El estudio identifica características de potentes anticuerpos neutralizantes del SARS-CoV-2


Investigadores en Universidad de Colombia han proporcionado información importante sobre las características de la unión y el reconocimiento viral dentro de una clase de potentes anticuerpos neutralizantes contra el síndrome respiratorio agudo severo coronavirus 2 (SARS-CoV-2), el agente que causa la enfermedad por coronavirus 2019 (COVID-19).

Los anticuerpos con regiones de cadena pesada derivadas de un gen llamado VH1-2 constituyen algunos de los anticuerpos neutralizantes más potentes contra el SARS-CoV-2 identificados hasta la fecha.

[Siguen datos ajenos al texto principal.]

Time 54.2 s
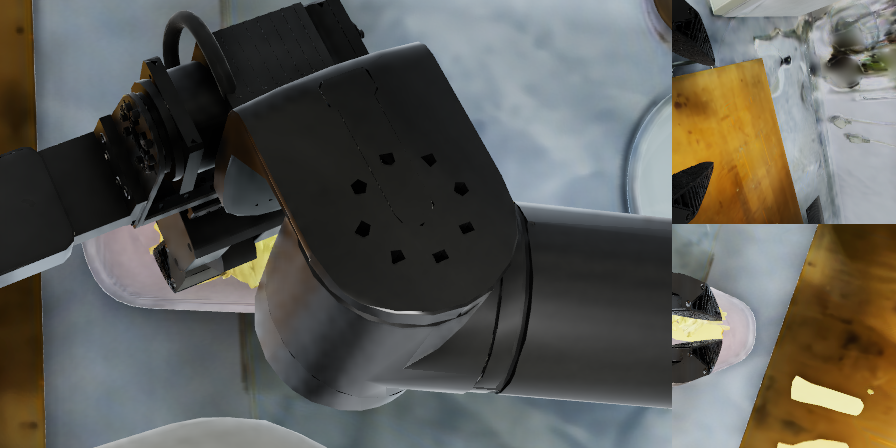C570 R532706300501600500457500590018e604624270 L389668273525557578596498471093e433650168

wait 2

Ahora, Zizhang Sheng y sus colegas han identificado firmas genéticas y estructurales compartidas dentro de una clase de anticuerpos VH1-2 que podrían mejorar los esfuerzos para obtener tales clases de anticuerpos mediante la vacunación.

Una versión preimpresa del trabajo de investigación está disponible en el bioRxiv* servidor, mientras que el artículo se somete a revisión por pares.

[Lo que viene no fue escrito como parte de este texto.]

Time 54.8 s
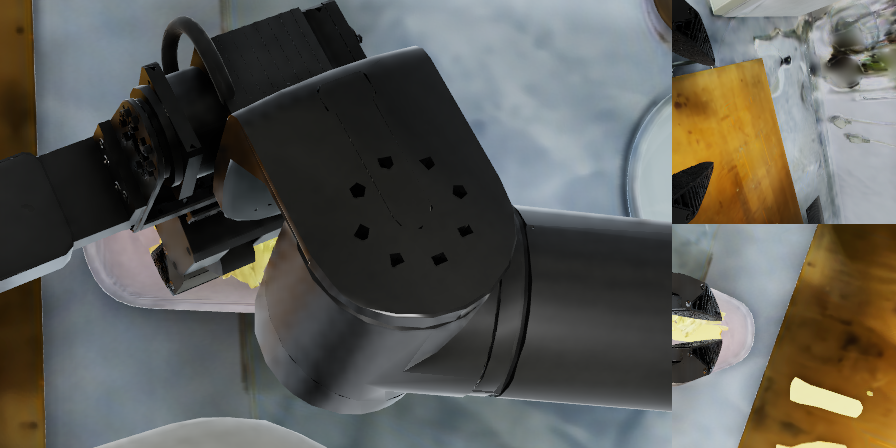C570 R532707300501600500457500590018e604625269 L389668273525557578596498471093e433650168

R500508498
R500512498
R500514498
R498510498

Estudio: Base modular para una potente neutralización del SARS-CoV-2 mediante una clase de anticuerpos prevalentes derivados de VH1-2.  Crédito de imagen: NIAID

Las clases de anticuerpos de “donantes múltiples” muestran una potente actividad neutralizante contra los virus

Los estudios han revelado clases prominentes de anticuerpos neutralizantes (nAbs) similares que surgen con frecuencia en respuesta a una infección viral o vacunación.

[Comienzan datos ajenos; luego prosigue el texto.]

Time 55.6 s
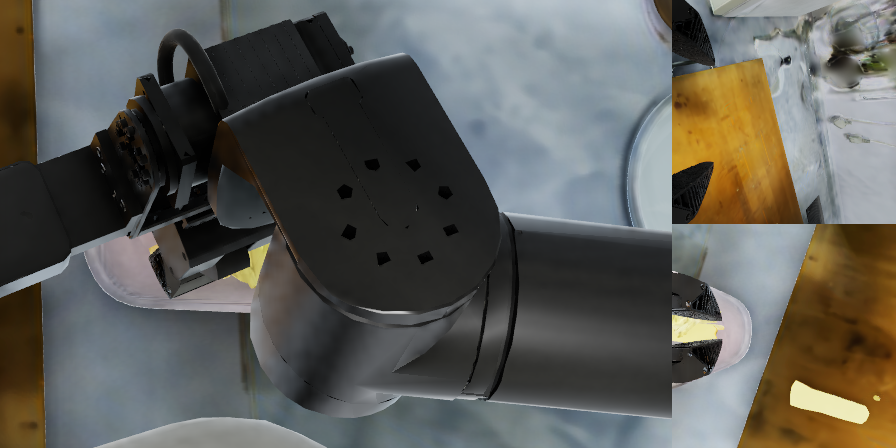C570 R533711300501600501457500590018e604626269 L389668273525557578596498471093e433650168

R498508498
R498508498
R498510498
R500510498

Dichas clases de anticuerpos de “donantes múltiples” exhiben una amplia y potente actividad neutralizante y se encuentran con frecuencia en el repertorio de anticuerpos humanos.

“Un modo prominente de diseño racional de vacunas, el diseño de vacunas basado en el linaje, se esfuerza por obtener tales clases de anticuerpos mediante la vacunación y este enfoque ha ingresado recientemente en evaluación clínica”, dicen Sheng y sus colegas.

La carrera para desarrollar vacunas contra el SARS-CoV-2

Desde que comenzó el brote de COVID-19 en Wuhan, China, a fines del año pasado, los investigadores se han apresurado a desarrollar vacunas eficaces que podrían poner fin a la crisis de salud pública mundial.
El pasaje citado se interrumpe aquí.